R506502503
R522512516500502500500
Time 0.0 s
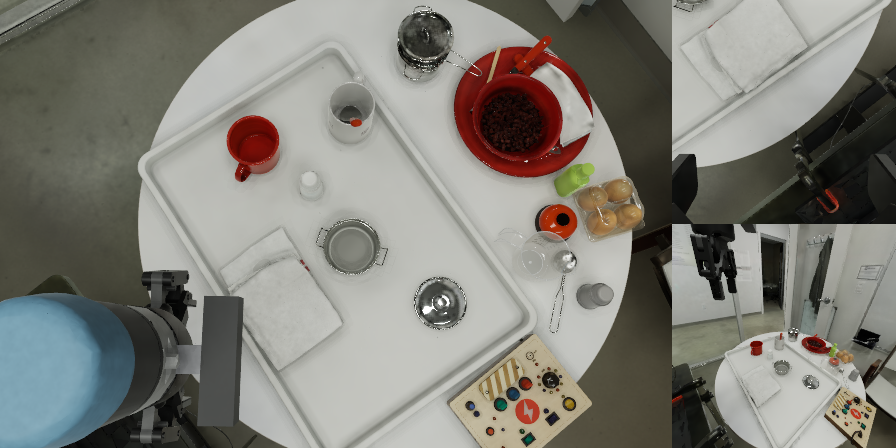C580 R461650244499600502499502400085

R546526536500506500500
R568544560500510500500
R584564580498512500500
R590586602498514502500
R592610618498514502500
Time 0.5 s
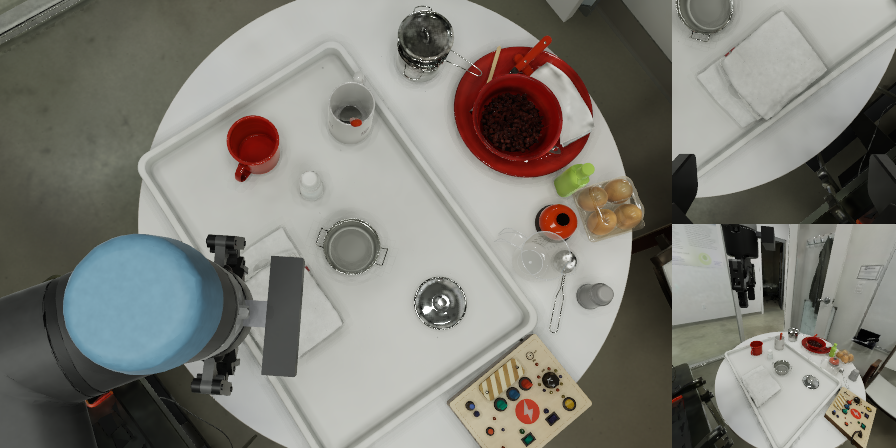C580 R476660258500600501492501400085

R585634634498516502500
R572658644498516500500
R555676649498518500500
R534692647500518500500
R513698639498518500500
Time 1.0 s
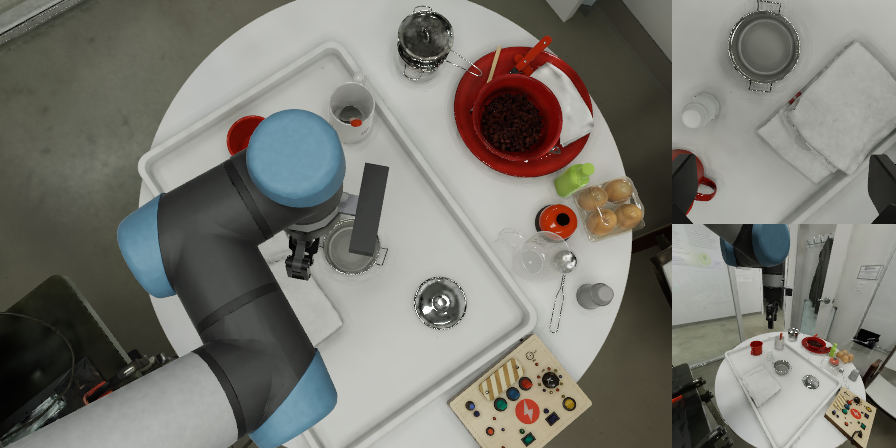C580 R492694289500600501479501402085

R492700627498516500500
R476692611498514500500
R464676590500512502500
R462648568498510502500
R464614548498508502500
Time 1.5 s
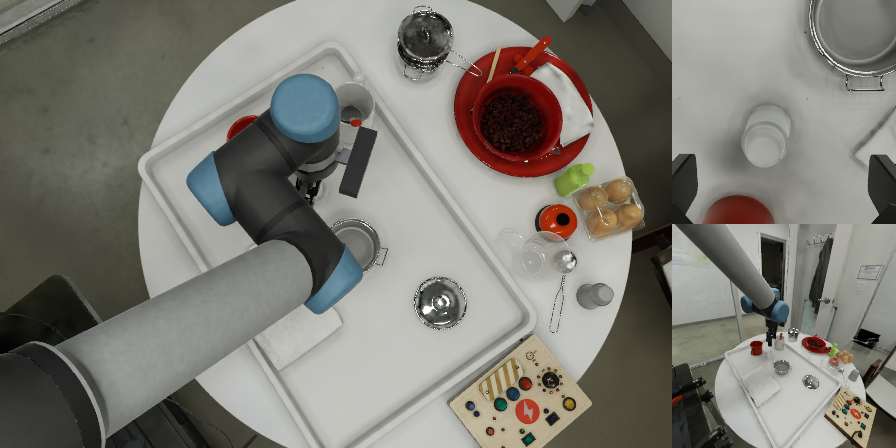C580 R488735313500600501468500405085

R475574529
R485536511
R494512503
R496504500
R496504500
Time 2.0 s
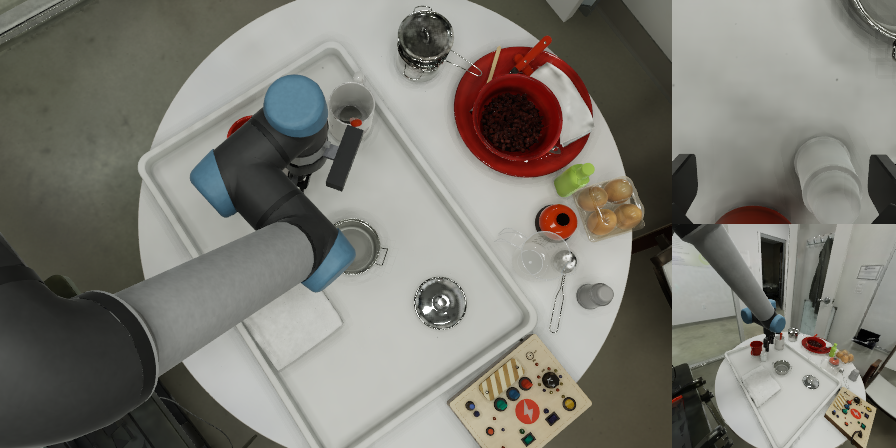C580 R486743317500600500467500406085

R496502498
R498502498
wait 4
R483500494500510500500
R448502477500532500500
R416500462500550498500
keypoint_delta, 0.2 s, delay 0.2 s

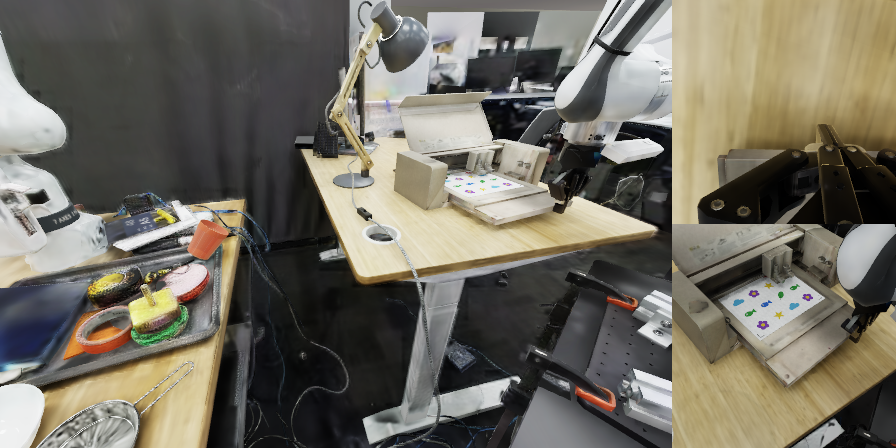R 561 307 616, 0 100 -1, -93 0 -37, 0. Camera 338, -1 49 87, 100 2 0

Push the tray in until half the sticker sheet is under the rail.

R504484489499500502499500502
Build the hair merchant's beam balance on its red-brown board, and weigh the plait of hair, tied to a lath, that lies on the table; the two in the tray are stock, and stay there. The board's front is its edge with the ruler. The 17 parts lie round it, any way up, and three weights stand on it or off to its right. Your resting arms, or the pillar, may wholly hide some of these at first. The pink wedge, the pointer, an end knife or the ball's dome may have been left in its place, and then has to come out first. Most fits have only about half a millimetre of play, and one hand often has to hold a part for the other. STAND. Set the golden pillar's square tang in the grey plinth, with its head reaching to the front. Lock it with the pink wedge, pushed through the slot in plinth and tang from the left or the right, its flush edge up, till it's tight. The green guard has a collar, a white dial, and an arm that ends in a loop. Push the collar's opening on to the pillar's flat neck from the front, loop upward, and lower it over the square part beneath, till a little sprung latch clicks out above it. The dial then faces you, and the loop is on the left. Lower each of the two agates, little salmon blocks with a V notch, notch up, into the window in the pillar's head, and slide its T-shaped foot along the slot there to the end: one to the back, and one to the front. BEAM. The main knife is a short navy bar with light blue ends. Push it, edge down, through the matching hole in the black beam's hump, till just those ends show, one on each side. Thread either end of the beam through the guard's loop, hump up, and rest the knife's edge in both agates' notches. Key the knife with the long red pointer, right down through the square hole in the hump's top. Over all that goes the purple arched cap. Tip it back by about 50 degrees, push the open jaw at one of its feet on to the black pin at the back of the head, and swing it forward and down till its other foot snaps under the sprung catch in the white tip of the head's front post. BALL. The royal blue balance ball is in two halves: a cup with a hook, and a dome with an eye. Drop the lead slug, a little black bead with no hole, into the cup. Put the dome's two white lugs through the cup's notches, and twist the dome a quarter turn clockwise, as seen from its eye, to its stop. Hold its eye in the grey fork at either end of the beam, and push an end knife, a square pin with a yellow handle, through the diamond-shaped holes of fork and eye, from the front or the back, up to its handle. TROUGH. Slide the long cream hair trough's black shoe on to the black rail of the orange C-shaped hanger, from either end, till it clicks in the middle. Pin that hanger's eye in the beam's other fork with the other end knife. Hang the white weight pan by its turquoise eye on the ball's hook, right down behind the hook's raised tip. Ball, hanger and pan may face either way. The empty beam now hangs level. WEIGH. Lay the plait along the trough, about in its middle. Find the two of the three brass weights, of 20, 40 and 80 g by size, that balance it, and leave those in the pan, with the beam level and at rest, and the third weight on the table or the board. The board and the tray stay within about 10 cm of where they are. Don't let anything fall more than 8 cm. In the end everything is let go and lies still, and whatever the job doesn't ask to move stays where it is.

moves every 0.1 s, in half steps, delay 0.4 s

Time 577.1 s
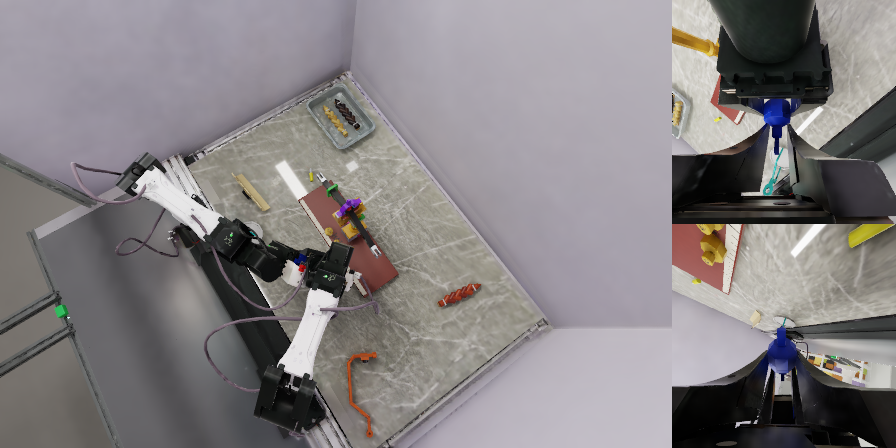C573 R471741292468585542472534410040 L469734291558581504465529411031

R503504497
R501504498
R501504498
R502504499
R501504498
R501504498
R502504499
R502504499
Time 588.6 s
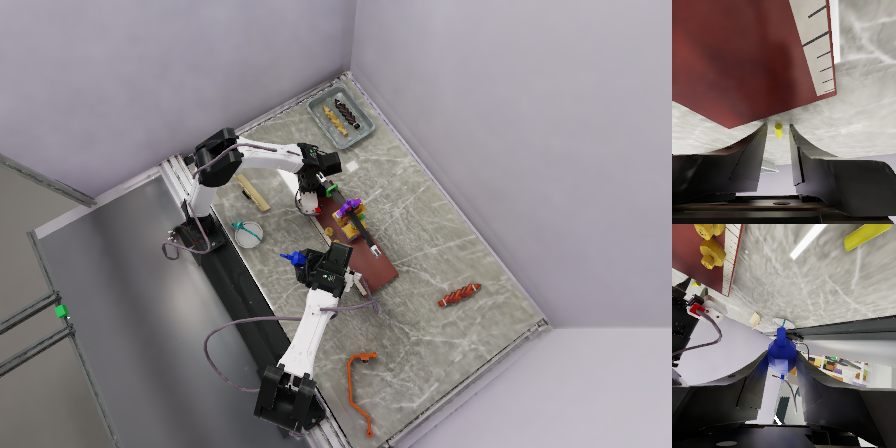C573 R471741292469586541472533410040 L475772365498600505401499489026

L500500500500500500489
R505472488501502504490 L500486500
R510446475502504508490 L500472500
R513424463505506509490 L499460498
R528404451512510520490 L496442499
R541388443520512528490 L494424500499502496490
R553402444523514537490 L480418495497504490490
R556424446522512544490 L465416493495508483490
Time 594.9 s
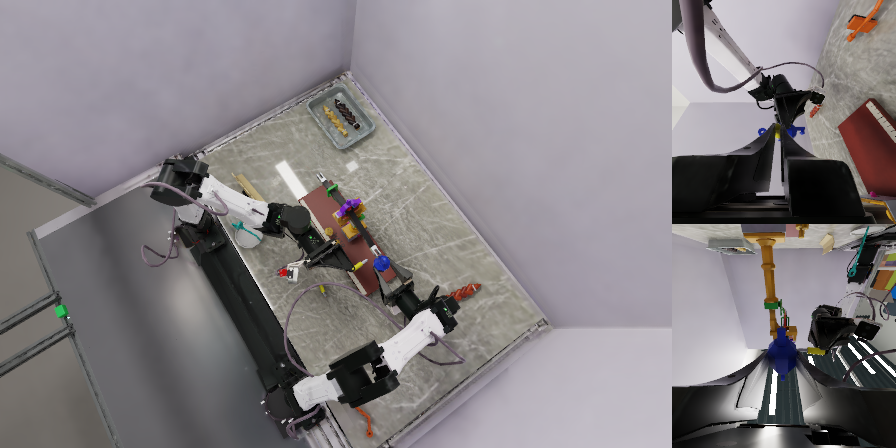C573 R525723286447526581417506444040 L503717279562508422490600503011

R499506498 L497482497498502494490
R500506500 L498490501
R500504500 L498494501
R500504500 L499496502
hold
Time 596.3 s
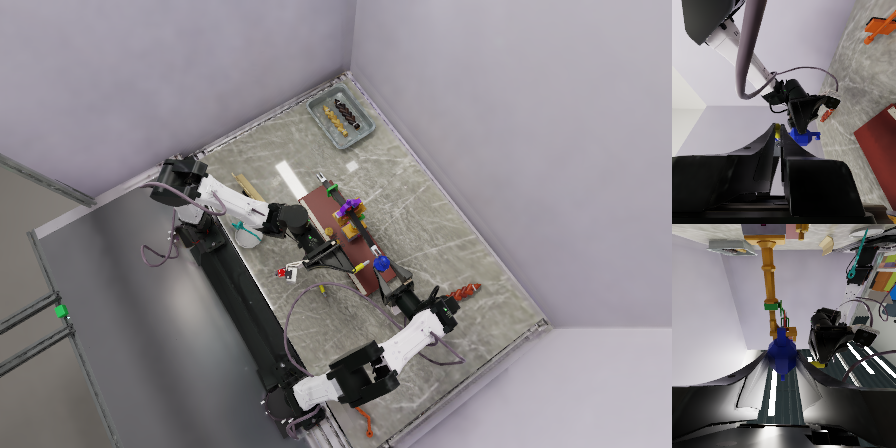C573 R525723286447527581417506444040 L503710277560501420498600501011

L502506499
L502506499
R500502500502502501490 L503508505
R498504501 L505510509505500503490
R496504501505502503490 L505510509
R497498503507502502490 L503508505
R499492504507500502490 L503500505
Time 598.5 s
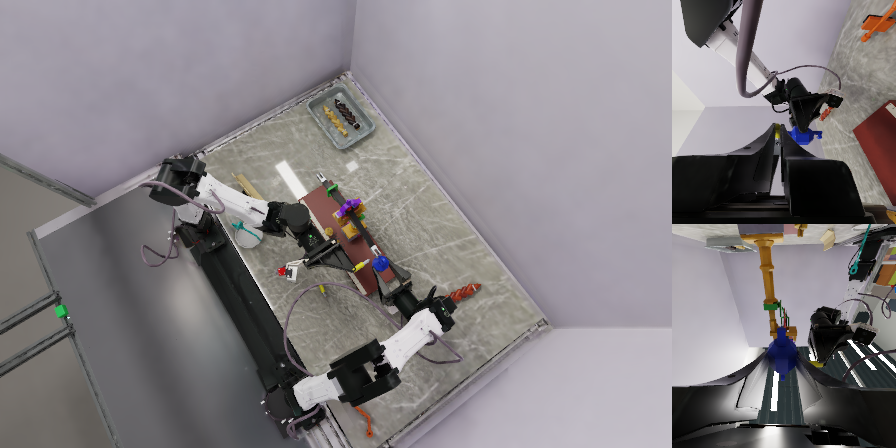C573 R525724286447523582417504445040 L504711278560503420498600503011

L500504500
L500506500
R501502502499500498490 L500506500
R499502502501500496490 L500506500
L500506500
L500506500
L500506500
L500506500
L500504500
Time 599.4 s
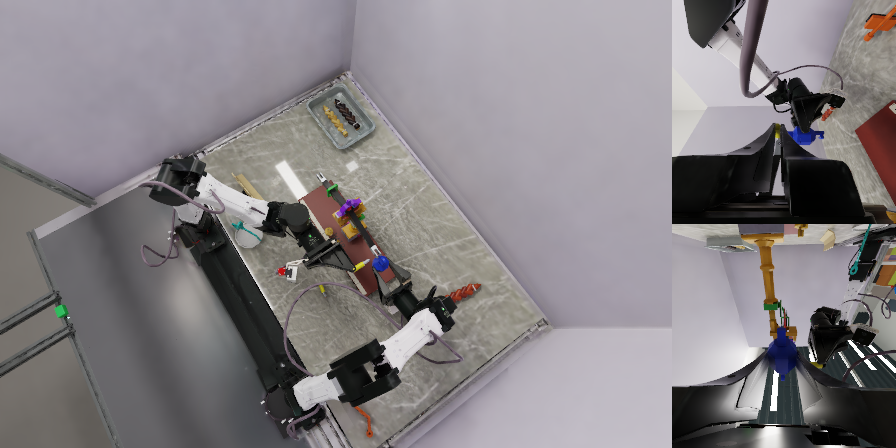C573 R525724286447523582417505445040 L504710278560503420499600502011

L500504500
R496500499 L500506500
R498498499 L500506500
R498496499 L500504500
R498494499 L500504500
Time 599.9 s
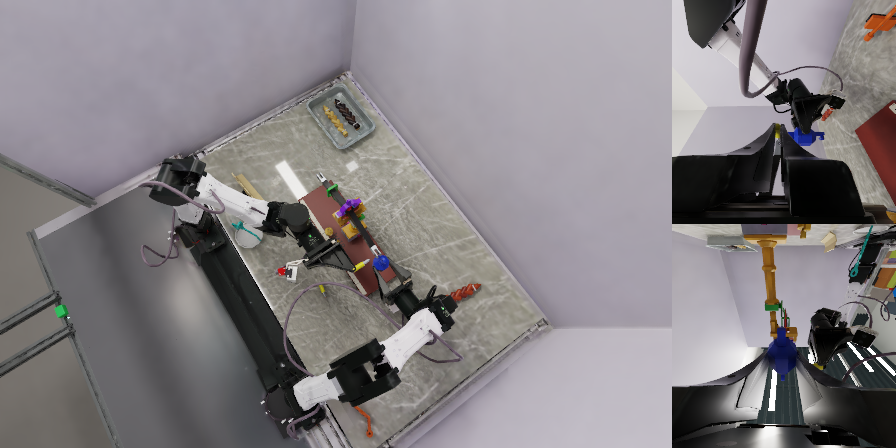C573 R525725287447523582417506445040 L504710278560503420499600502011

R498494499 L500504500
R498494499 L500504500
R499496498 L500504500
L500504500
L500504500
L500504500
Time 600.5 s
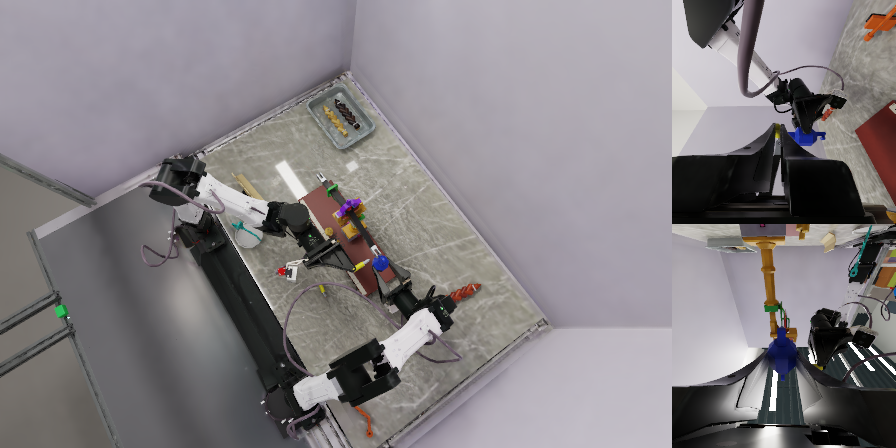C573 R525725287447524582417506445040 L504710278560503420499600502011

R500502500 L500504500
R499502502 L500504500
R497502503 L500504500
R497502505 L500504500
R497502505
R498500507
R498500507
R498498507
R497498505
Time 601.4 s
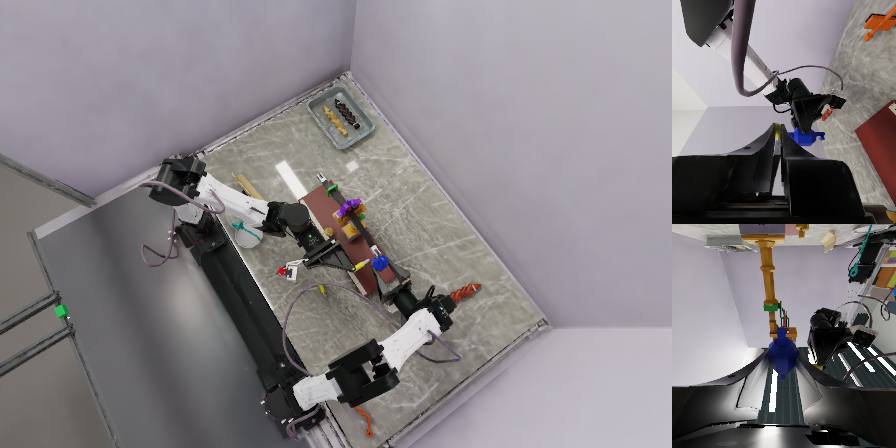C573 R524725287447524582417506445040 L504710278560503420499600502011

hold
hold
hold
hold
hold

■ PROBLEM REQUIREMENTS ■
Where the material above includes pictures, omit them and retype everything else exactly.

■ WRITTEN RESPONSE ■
R506502503
R522512516500502500500
Time 0.0 s
C580 R461650244499600502499502400085

R546526536500506500500
R568544560500510500500
R584564580498512500500
R590586602498514502500
R592610618498514502500
Time 0.5 s
C580 R476660258500600501492501400085

R585634634498516502500
R572658644498516500500
R555676649498518500500
R534692647500518500500
R513698639498518500500
Time 1.0 s
C580 R492694289500600501479501402085

R492700627498516500500
R476692611498514500500
R464676590500512502500
R462648568498510502500
R464614548498508502500
Time 1.5 s
C580 R488735313500600501468500405085

R475574529
R485536511
R494512503
R496504500
R496504500
Time 2.0 s
C580 R486743317500600500467500406085

R496502498
R498502498
wait 4
R483500494500510500500
R448502477500532500500
R416500462500550498500
keypoint_delta, 0.2 s, delay 0.2 s

R 561 307 616, 0 100 -1, -93 0 -37, 0. Camera 338, -1 49 87, 100 2 0

Push the tray in until half the sticker sheet is under the rail.

R504484489499500502499500502
Build the hair merchant's beam balance on its red-brown board, and weigh the plait of hair, tied to a lath, that lies on the table; the two in the tray are stock, and stay there. The board's front is its edge with the ruler. The 17 parts lie round it, any way up, and three weights stand on it or off to its right. Your resting arms, or the pillar, may wholly hide some of these at first. The pink wedge, the pointer, an end knife or the ball's dome may have been left in its place, and then has to come out first. Most fits have only about half a millimetre of play, and one hand often has to hold a part for the other. STAND. Set the golden pillar's square tang in the grey plinth, with its head reaching to the front. Lock it with the pink wedge, pushed through the slot in plinth and tang from the left or the right, its flush edge up, till it's tight. The green guard has a collar, a white dial, and an arm that ends in a loop. Push the collar's opening on to the pillar's flat neck from the front, loop upward, and lower it over the square part beneath, till a little sprung latch clicks out above it. The dial then faces you, and the loop is on the left. Lower each of the two agates, little salmon blocks with a V notch, notch up, into the window in the pillar's head, and slide its T-shaped foot along the slot there to the end: one to the back, and one to the front. BEAM. The main knife is a short navy bar with light blue ends. Push it, edge down, through the matching hole in the black beam's hump, till just those ends show, one on each side. Thread either end of the beam through the guard's loop, hump up, and rest the knife's edge in both agates' notches. Key the knife with the long red pointer, right down through the square hole in the hump's top. Over all that goes the purple arched cap. Tip it back by about 50 degrees, push the open jaw at one of its feet on to the black pin at the back of the head, and swing it forward and down till its other foot snaps under the sprung catch in the white tip of the head's front post. BALL. The royal blue balance ball is in two halves: a cup with a hook, and a dome with an eye. Drop the lead slug, a little black bead with no hole, into the cup. Put the dome's two white lugs through the cup's notches, and twist the dome a quarter turn clockwise, as seen from its eye, to its stop. Hold its eye in the grey fork at either end of the beam, and push an end knife, a square pin with a yellow handle, through the diamond-shaped holes of fork and eye, from the front or the back, up to its handle. TROUGH. Slide the long cream hair trough's black shoe on to the black rail of the orange C-shaped hanger, from either end, till it clicks in the middle. Pin that hanger's eye in the beam's other fork with the other end knife. Hang the white weight pan by its turquoise eye on the ball's hook, right down behind the hook's raised tip. Ball, hanger and pan may face either way. The empty beam now hangs level. WEIGH. Lay the plait along the trough, about in its middle. Find the two of the three brass weights, of 20, 40 and 80 g by size, that balance it, and leave those in the pan, with the beam level and at rest, and the third weight on the table or the board. The board and the tray stay within about 10 cm of where they are. Don't let anything fall more than 8 cm. In the end everything is let go and lies still, and whatever the job doesn't ask to move stays where it is.

moves every 0.1 s, in half steps, delay 0.4 s

Time 577.1 s
C573 R471741292468585542472534410040 L469734291558581504465529411031

R503504497
R501504498
R501504498
R502504499
R501504498
R501504498
R502504499
R502504499
Time 588.6 s
C573 R471741292469586541472533410040 L475772365498600505401499489026

L500500500500500500489
R505472488501502504490 L500486500
R510446475502504508490 L500472500
R513424463505506509490 L499460498
R528404451512510520490 L496442499
R541388443520512528490 L494424500499502496490
R553402444523514537490 L480418495497504490490
R556424446522512544490 L465416493495508483490
Time 594.9 s
C573 R525723286447526581417506444040 L503717279562508422490600503011

R499506498 L497482497498502494490
R500506500 L498490501
R500504500 L498494501
R500504500 L499496502
hold
Time 596.3 s
C573 R525723286447527581417506444040 L503710277560501420498600501011

L502506499
L502506499
R500502500502502501490 L503508505
R498504501 L505510509505500503490
R496504501505502503490 L505510509
R497498503507502502490 L503508505
R499492504507500502490 L503500505
Time 598.5 s
C573 R525724286447523582417504445040 L504711278560503420498600503011

L500504500
L500506500
R501502502499500498490 L500506500
R499502502501500496490 L500506500
L500506500
L500506500
L500506500
L500506500
L500504500
Time 599.4 s
C573 R525724286447523582417505445040 L504710278560503420499600502011

L500504500
R496500499 L500506500
R498498499 L500506500
R498496499 L500504500
R498494499 L500504500
Time 599.9 s
C573 R525725287447523582417506445040 L504710278560503420499600502011

R498494499 L500504500
R498494499 L500504500
R499496498 L500504500
L500504500
L500504500
L500504500
Time 600.5 s
C573 R525725287447524582417506445040 L504710278560503420499600502011

R500502500 L500504500
R499502502 L500504500
R497502503 L500504500
R497502505 L500504500
R497502505
R498500507
R498500507
R498498507
R497498505
Time 601.4 s
C573 R524725287447524582417506445040 L504710278560503420499600502011

hold
hold
hold
hold
hold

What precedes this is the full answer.